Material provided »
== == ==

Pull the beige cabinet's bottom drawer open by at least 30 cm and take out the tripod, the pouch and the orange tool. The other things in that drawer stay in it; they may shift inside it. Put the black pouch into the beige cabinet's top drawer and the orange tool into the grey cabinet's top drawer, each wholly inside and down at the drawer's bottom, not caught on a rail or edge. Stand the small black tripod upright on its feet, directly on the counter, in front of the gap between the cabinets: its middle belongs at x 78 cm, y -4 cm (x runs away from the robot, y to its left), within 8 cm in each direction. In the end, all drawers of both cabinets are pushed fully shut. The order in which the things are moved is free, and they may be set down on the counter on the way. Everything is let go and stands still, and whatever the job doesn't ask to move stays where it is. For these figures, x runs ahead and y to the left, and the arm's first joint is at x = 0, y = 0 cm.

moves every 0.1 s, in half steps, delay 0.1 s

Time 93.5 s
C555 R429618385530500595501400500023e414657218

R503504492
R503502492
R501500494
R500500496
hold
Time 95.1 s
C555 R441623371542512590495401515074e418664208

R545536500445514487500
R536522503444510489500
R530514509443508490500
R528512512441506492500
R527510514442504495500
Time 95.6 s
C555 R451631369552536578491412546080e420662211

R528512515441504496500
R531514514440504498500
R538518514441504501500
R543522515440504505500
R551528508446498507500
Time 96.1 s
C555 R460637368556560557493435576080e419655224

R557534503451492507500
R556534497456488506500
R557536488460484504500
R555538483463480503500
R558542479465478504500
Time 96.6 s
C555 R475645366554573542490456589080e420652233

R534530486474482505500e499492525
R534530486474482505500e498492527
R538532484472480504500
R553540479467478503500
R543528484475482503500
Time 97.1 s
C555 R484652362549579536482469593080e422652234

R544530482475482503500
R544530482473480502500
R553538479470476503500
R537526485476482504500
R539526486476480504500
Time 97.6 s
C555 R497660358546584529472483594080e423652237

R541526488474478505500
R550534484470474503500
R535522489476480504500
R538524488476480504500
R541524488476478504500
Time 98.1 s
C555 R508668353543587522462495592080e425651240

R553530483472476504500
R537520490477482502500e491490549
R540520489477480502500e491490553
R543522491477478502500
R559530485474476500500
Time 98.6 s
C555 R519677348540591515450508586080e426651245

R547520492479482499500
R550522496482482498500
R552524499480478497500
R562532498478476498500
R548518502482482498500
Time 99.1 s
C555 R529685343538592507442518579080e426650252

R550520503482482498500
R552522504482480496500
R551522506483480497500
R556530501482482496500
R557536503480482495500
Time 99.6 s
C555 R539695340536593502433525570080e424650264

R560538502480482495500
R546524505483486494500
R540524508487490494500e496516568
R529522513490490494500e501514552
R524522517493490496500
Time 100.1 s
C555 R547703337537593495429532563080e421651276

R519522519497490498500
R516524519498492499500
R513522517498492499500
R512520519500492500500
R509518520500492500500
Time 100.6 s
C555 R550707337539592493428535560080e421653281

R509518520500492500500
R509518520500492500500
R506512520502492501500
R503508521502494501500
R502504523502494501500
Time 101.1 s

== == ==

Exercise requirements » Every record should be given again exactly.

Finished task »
Pull the beige cabinet's bottom drawer open by at least 30 cm and take out the tripod, the pouch and the orange tool. The other things in that drawer stay in it; they may shift inside it. Put the black pouch into the beige cabinet's top drawer and the orange tool into the grey cabinet's top drawer, each wholly inside and down at the drawer's bottom, not caught on a rail or edge. Stand the small black tripod upright on its feet, directly on the counter, in front of the gap between the cabinets: its middle belongs at x 78 cm, y -4 cm (x runs away from the robot, y to its left), within 8 cm in each direction. In the end, all drawers of both cabinets are pushed fully shut. The order in which the things are moved is free, and they may be set down on the counter on the way. Everything is let go and stands still, and whatever the job doesn't ask to move stays where it is. For these figures, x runs ahead and y to the left, and the arm's first joint is at x = 0, y = 0 cm.

moves every 0.1 s, in half steps, delay 0.1 s

Time 93.5 s
C555 R429618385530500595501400500023e414657218

R503504492
R503502492
R501500494
R500500496
hold
Time 95.1 s
C555 R441623371542512590495401515074e418664208

R545536500445514487500
R536522503444510489500
R530514509443508490500
R528512512441506492500
R527510514442504495500
Time 95.6 s
C555 R451631369552536578491412546080e420662211

R528512515441504496500
R531514514440504498500
R538518514441504501500
R543522515440504505500
R551528508446498507500
Time 96.1 s
C555 R460637368556560557493435576080e419655224

R557534503451492507500
R556534497456488506500
R557536488460484504500
R555538483463480503500
R558542479465478504500
Time 96.6 s
C555 R475645366554573542490456589080e420652233

R534530486474482505500e499492525
R534530486474482505500e498492527
R538532484472480504500
R553540479467478503500
R543528484475482503500
Time 97.1 s
C555 R484652362549579536482469593080e422652234

R544530482475482503500
R544530482473480502500
R553538479470476503500
R537526485476482504500
R539526486476480504500
Time 97.6 s
C555 R497660358546584529472483594080e423652237

R541526488474478505500
R550534484470474503500
R535522489476480504500
R538524488476480504500
R541524488476478504500
Time 98.1 s
C555 R508668353543587522462495592080e425651240

R553530483472476504500
R537520490477482502500e491490549
R540520489477480502500e491490553
R543522491477478502500
R559530485474476500500
Time 98.6 s
C555 R519677348540591515450508586080e426651245

R547520492479482499500
R550522496482482498500
R552524499480478497500
R562532498478476498500
R548518502482482498500
Time 99.1 s
C555 R529685343538592507442518579080e426650252

R550520503482482498500
R552522504482480496500
R551522506483480497500
R556530501482482496500
R557536503480482495500
Time 99.6 s
C555 R539695340536593502433525570080e424650264

R560538502480482495500
R546524505483486494500
R540524508487490494500e496516568
R529522513490490494500e501514552
R524522517493490496500
Time 100.1 s
C555 R547703337537593495429532563080e421651276

R519522519497490498500
R516524519498492499500
R513522517498492499500
R512520519500492500500
R509518520500492500500
Time 100.6 s
C555 R550707337539592493428535560080e421653281

R509518520500492500500
R509518520500492500500
R506512520502492501500
R503508521502494501500
R502504523502494501500
Time 101.1 s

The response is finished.